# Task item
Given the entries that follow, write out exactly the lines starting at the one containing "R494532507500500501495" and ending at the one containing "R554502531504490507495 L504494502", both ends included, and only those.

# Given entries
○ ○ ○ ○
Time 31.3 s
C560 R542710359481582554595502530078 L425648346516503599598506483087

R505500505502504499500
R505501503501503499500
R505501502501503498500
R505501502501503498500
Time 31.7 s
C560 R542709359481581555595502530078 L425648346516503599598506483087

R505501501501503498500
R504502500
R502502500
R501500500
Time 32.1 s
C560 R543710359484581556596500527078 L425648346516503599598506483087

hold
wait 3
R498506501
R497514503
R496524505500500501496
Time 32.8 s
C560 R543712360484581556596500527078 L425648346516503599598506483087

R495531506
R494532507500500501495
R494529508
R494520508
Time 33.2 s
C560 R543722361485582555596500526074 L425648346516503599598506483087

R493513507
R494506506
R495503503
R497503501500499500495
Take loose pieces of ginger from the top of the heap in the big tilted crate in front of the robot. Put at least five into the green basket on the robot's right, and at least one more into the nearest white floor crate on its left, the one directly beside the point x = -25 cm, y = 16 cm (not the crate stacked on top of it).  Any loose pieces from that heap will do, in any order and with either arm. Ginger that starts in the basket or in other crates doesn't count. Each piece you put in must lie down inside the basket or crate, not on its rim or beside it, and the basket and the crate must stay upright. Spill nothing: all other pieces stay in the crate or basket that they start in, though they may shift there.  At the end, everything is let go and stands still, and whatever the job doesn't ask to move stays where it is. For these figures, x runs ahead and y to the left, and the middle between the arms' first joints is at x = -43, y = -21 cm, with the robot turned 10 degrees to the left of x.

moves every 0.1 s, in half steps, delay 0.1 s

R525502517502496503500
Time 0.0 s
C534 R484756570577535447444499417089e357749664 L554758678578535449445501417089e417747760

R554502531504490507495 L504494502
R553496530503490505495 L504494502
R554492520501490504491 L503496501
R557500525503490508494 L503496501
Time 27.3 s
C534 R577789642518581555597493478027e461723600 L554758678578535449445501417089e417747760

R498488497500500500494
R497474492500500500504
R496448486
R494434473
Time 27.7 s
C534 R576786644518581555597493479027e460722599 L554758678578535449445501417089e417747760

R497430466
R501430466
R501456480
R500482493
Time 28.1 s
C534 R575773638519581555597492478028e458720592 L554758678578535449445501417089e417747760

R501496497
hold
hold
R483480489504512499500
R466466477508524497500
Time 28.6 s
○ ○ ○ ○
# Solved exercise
R494532507500500501495
R494529508
R494520508
Time 33.2 s
C560 R543722361485582555596500526074 L425648346516503599598506483087

R493513507
R494506506
R495503503
R497503501500499500495
Take loose pieces of ginger from the top of the heap in the big tilted crate in front of the robot. Put at least five into the green basket on the robot's right, and at least one more into the nearest white floor crate on its left, the one directly beside the point x = -25 cm, y = 16 cm (not the crate stacked on top of it).  Any loose pieces from that heap will do, in any order and with either arm. Ginger that starts in the basket or in other crates doesn't count. Each piece you put in must lie down inside the basket or crate, not on its rim or beside it, and the basket and the crate must stay upright. Spill nothing: all other pieces stay in the crate or basket that they start in, though they may shift there.  At the end, everything is let go and stands still, and whatever the job doesn't ask to move stays where it is. For these figures, x runs ahead and y to the left, and the middle between the arms' first joints is at x = -43, y = -21 cm, with the robot turned 10 degrees to the left of x.

moves every 0.1 s, in half steps, delay 0.1 s

R525502517502496503500
Time 0.0 s
C534 R484756570577535447444499417089e357749664 L554758678578535449445501417089e417747760

R554502531504490507495 L504494502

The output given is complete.